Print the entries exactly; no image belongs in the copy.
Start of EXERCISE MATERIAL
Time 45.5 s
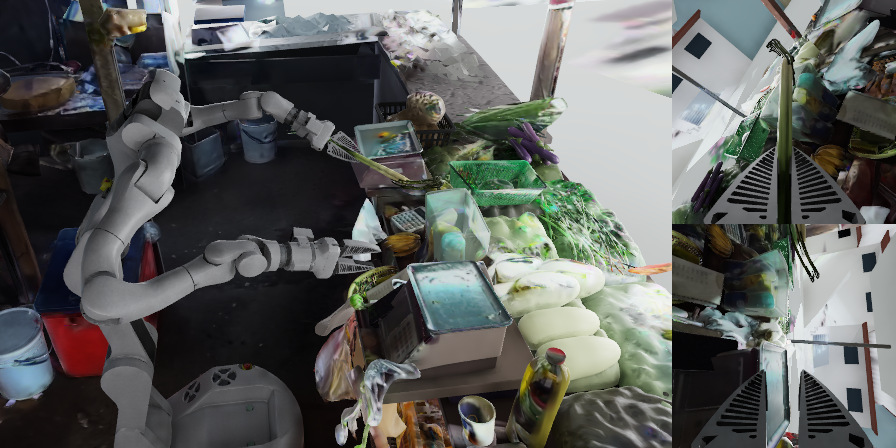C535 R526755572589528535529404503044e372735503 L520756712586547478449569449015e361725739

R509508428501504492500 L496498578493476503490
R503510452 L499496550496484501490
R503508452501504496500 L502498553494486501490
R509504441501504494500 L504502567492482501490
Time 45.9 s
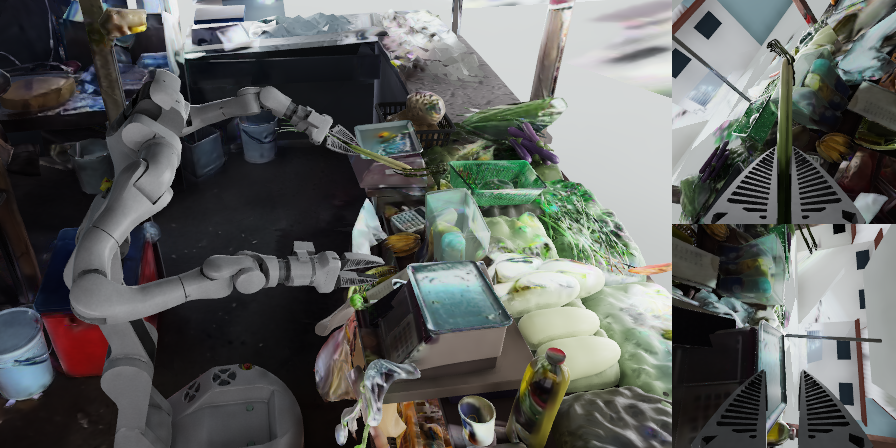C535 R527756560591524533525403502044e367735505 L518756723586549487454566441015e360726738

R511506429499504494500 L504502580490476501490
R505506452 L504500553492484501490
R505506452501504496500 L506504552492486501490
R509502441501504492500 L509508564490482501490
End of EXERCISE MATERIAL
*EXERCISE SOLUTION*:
Time 45.5 s
C535 R526755572589528535529404503044e372735503 L520756712586547478449569449015e361725739

R509508428501504492500 L496498578493476503490
R503510452 L499496550496484501490
R503508452501504496500 L502498553494486501490
R509504441501504494500 L504502567492482501490
Time 45.9 s
C535 R527756560591524533525403502044e367735505 L518756723586549487454566441015e360726738

R511506429499504494500 L504502580490476501490
R505506452 L504500553492484501490
R505506452501504496500 L506504552492486501490
R509502441501504492500 L509508564490482501490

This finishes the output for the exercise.